The wave was a monster. On his knees, Park dug hard to gain the necessary speed. A powerful force began to take hold, raising him up. One last stroke and he sprang to his feet, leaning forward to compensate for what may have been a premature stand. But he was okay, sliding down the face, when Bert suddenly crossed his path, six feet below, a perfect place to be for a decapitation. Park reacted immediately, twisting to the right. The tunnel was closing in that direction. A raging foam hammer belted him off his board. Park felt a violent tug at his left ankle, saw splintered, whirling bubbles, had his spine twisted to the other side of a chiropractor's fantasies. Yet he had hold of a good breath and was able to ride out the bad weather. When the washing machine turned off, he was a hundred yards offshore in a relatively calm region between the first and second break. His board was already on the beach. The tug on his ankle had been his leash snapping.
Bert cruised by. "I thought you meant 'right,' looking out to sea," he apologized.

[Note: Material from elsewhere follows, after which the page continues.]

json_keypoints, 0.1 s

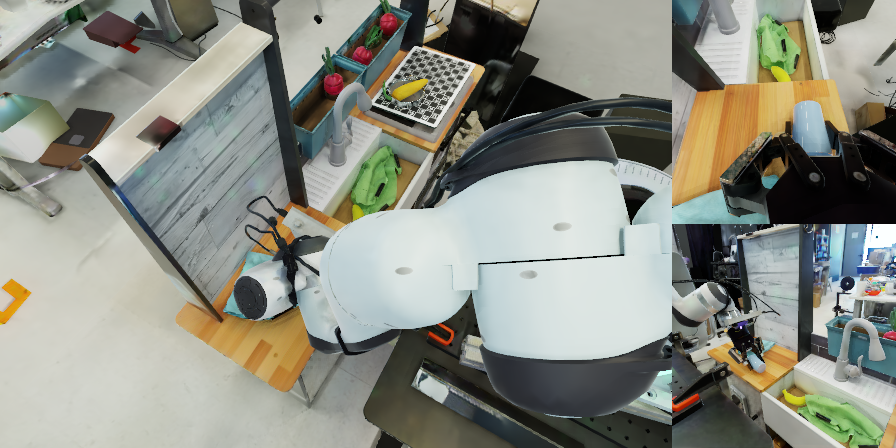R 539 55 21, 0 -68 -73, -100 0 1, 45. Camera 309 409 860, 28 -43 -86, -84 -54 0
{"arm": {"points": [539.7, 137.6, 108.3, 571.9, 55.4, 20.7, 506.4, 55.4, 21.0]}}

"That's okay. I think I just got a free neck adjustment. Give me a ride in."
During the walk back. Bert told him how he had awakened during the night and had found himself circled by a bunch of bright-eyed birds. Tonight, he said, he was sleeping indoors.
Sol was flat on his back on a red towel blowing smoke rings towards the sky. Shani and Angie were on the north side of the carport, piling wood into a concave hole they had dug. The Carlton Castle had an antenna dish and recording studio, two spas and three computers, but no barbecue. The girls were improvising. They said they were going to roast wienies for lunch. Park wasn't hungry.
"How's your side-ache?" Park asked, setting down his board.
"It hasn't gone away," Sol said, rolling over digging in the sand and pulling out a quart of tequila. "I think I need my medicine. How about you?"
Park shook his head. "It's too early for me."
Bert beamed. "You got a bottle for me?"
"We'll split it," Sol said. "Hell, this is enough for anybody." Bert looked disappointed.